Dit autrement, il s’agit – comme l’écrit le député (LREM) du Val-de-Marne, Laurent Saint-Martin, de « rendre chaque euro investi « COP21-compatible ». Un principe, qui devra pousser gouvernement et parlement à examiner avec la plus grande attention chaque proposition du plan de relance à cet aune.

Proposition n°6 : mieux associer les salariés aux résultats qui seront obtenus dans le cadre de la relance

La loi « PACTE », au printemps 2019, avait envoyé un signal très fort – via la suppression du forfait social sur l’intéressement (dans les entreprises de moins de 250 salariés) et la participation (pour celles comptant moins de 50 salariés) – de promotion de l’épargne salariale dans les entreprises. Avec un nouveau modèle d’entreprise à la clé : une entreprise plus responsable et plus collaborative.

Ces nouveaux dispositifs de partage de la valeur ont continué à prendre de l’ampleur au cours des derniers mois jusqu’à la crise.

Il est souhaitable de veiller à ce que cette dynamique ne s’écroule pas. Les salariés étant d’ores et déjà très sollicités pour participer à l’effort de reconstruction, il est normal qu’ils puissent bénéficier d’un retour de leur entreprise sur leur contribution au redressement.

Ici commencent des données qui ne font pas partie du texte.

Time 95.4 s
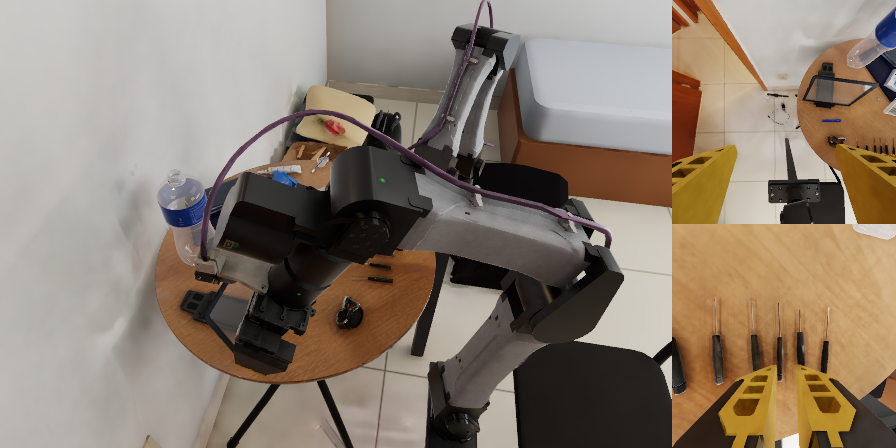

Pourquoi, dans ces conditions, ne pas autoriser exceptionnellement – également dans un souci de maintien du pouvoir d’achat- le déblocage de l’épargne salariale stockée dans les plans d’épargne entreprise (PEE) au cours des douze prochains mois ? Sans conditions pour les salariés touchant jusqu’à 1,5 SMIC ou qui ont été placés en chômage partiel. Et sous condition d’achat, avec un fléchage prioritaire vers certains biens dont les ventes ont été particulièrement touchées par la crise : véhicules (hybrides ou électriques), gros appareils ménagers, travaux dans la maison, etc.

Le financement du plan de relance sera assurément un casse-tête pour le gouvernement d’Edouard Philippe. Le 18 mars dernier, un premier budget rectificatif préparé par le ministère de l’Economie et des Finances prévoyait déjà 22,5 milliards d’euros supplémentaires d’emprunts en 2020. Un montant qui pourrait encore augmenter compte tenu des dernières annonces et du plan de relance à venir, qui va nécessiter au moins un texte supplémentaire, avant de glisser vers le projet de loi de finances pour 2021.

Pour la première fois de notre histoire au moins depuis plus de trente ans, ce n’est pas la contrainte de finances publiques qui devra guider en priorité nos choix. C’est le souci impérieux de se relever. De se relever vite. Mais aussi de tirer parti de cette contrainte sans précédent que représente le coronavirus pour la transformer en une opportunité aussi forte : celle de construire un nouveau modèle d’intervention publique économique, plus juste, plus solidaire, plus durable.